O que aprendemos com o último desfile de Karl Lagerfeld

 

Entre suspiros, choros e críticas, a despedida de um dos mais icônicos estilistas do mundo, Karl Lagerfeld, nos ensinou um tanto. Com aproximadamente 70 anos de carreira (36 só à frente da label francesa), deixa um legado transformador e revigorante, além de uma disciplina incomparável, ensinada a todos que o cercavam. Não sou fã #1 do estilista, mas devo confessar que, há tempos, observo seu trabalho com outros olhos. Sou apaixonada por itens clássicos e daquela velha alfaiataria careta que conhecemos, sabe? Mas nenhum casaco de tweed tinha mexido com o meu coração até assistir ao último desfile assinado por ele. Ver o clássico modelo ganhando brilho e cor na catwalk no Grand Palais, em Paris, foi de arrepiar. Talvez pelo ar de já saudade que pairava por ali, talvez pelo luto da perda de um grande artista. Não sei. Aquilo que eu achava sem graça, volta a ter vida, atitude, motivo de sobra para Coco dar um pulo de onde quer que ela esteja. Fios de lurex brilhavam por lá, bolsos de shapes extras passaram a fazer parte de uma silhueta feminina, e cores vibrantes animaram alguns looks – quem diria, hein?

 

Notei também a forte presença do ‘diferente’, entre um look e outro. Modelagens acinturadas e superfemininas dividiam os holofotes com pantalonas amplas e casacos over - muitos dos looks desfilados no dia misturavam os dois mundos, o que para mim, foi incrível! Transparências marcavam presença em camisas e barrados, decotes profundos pontuavam silhuetas mais retas e o famoso e querido colar de voltas dava as caras, enfeitando golas altas e carecas. O tradicional Channel era evidente, mas o que mais chamava atenção era a forma como as peças eram interpretadas.

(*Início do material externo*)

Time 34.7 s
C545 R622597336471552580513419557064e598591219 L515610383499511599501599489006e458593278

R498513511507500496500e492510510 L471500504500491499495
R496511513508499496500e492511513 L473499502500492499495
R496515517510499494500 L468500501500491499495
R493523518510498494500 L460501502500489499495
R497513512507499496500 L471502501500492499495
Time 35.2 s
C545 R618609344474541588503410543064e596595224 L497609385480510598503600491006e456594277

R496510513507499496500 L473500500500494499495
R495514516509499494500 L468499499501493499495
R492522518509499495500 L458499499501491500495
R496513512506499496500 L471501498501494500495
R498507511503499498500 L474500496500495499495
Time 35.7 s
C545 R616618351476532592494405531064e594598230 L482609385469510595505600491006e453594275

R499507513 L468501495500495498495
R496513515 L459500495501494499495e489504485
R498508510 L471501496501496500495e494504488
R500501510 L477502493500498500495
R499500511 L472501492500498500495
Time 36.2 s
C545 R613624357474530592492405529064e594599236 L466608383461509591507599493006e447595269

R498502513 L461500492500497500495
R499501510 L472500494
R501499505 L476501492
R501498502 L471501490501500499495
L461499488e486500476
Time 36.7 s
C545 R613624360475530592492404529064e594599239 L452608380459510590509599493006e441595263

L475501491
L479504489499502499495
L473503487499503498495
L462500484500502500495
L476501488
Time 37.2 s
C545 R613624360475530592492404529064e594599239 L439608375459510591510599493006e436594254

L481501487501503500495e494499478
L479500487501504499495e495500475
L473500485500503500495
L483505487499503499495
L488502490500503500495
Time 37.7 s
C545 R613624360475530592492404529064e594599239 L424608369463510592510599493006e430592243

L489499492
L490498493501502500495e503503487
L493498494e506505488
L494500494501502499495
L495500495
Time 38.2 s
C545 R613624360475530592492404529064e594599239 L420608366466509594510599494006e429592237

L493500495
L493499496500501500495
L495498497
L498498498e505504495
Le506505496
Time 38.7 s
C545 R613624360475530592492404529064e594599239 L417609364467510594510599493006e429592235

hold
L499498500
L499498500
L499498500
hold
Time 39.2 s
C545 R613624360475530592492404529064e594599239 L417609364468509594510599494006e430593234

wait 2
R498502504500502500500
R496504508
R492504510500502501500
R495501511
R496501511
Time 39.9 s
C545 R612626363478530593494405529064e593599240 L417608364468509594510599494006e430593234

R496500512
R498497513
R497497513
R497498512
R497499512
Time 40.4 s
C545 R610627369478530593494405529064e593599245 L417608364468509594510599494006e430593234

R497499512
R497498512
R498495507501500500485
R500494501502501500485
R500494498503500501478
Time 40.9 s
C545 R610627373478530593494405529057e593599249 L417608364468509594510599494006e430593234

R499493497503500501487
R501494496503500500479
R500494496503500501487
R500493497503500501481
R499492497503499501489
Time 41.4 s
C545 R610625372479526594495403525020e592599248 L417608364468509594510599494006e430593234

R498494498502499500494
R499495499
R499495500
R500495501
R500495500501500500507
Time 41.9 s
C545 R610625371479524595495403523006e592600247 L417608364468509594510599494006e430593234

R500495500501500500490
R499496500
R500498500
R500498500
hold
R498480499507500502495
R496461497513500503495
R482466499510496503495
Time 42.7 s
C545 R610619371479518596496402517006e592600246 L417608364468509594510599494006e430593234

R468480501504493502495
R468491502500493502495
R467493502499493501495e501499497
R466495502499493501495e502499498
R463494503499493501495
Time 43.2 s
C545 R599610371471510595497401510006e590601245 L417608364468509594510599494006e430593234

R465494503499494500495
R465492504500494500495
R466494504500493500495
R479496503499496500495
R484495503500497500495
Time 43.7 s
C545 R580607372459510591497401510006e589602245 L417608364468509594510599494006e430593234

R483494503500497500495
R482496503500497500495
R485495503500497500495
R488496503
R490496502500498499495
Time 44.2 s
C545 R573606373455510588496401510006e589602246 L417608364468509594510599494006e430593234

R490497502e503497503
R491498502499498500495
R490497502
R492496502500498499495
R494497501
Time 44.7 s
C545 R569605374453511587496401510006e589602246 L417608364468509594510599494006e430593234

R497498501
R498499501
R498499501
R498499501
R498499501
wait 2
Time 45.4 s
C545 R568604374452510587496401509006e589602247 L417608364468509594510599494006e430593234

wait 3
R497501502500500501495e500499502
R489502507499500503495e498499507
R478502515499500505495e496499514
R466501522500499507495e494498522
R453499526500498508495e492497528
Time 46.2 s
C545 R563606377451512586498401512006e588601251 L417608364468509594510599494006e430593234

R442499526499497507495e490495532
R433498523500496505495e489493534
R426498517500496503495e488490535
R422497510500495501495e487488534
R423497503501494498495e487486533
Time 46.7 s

O corte mais masculino de calças e blazeres combinavam perfeitamente com a gola vitoriana de camisas sobrepostas; o plaid queiridinho do estilista e também da criadora da maison desfilava com suavidade e amadurecimento em tons que iam do camel ao azul marinho, do preto ao cinza, e a it bag double flap em diferentes texturas e acabamentos, faziam as vezes de pochetes e handbags. 

 

A nova cara da Channel já tem nome e sobrenome, Virginie Viard, parceira de longa data de trabalho de Karl. Ela, que apareceu tímida no final do desfile, demonstrou respeito e condolências ao estilista. Lindo de ver. E vale ressaltar: Virginie será a primeira mulher a comandar a label, depois de Coco. O que o destino reserva para a marca? É enigmático para mim. O último suspiro e adeus de uma era inteira foi registrado e comovido por todos que amam moda. E mesmo que você acredite que nada possa mudar, veja com outros olhos: o fim da a Chanel de Karl Lagerfeld, planejado ou não, finaliza sua trajetora com a mensagem clara de que tudo pode mudar, até as mais tradicionais formas de beleza e sofisticação.